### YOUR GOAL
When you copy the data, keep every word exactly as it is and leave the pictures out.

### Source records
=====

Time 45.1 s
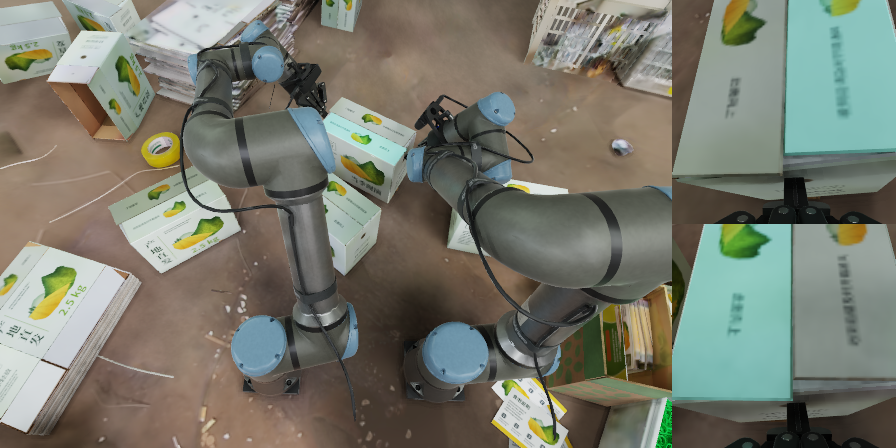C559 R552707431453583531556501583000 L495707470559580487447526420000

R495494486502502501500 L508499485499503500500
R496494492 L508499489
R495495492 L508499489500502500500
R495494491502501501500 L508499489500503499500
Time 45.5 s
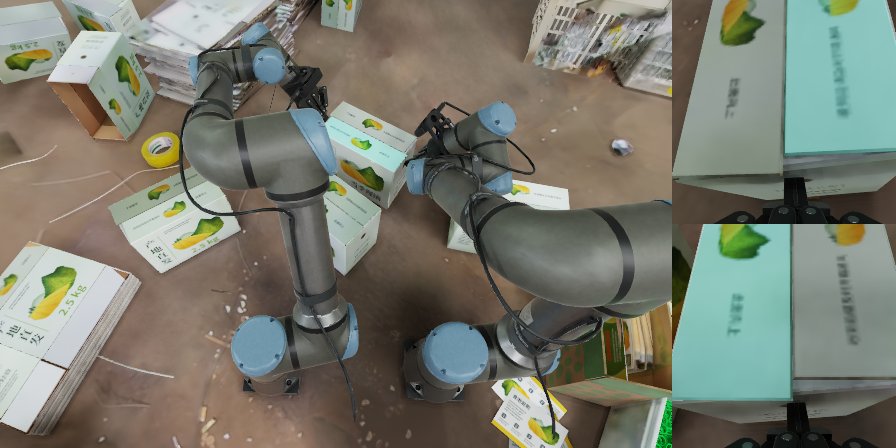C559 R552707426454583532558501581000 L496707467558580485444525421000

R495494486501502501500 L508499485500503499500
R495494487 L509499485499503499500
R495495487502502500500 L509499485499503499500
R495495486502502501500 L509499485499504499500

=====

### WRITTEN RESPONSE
Time 45.1 s
C559 R552707431453583531556501583000 L495707470559580487447526420000

R495494486502502501500 L508499485499503500500
R496494492 L508499489
R495495492 L508499489500502500500
R495494491502501501500 L508499489500503499500
Time 45.5 s
C559 R552707426454583532558501581000 L496707467558580485444525421000

R495494486501502501500 L508499485500503499500
R495494487 L509499485499503499500
R495495487502502500500 L509499485499503499500
R495495486502502501500 L509499485499504499500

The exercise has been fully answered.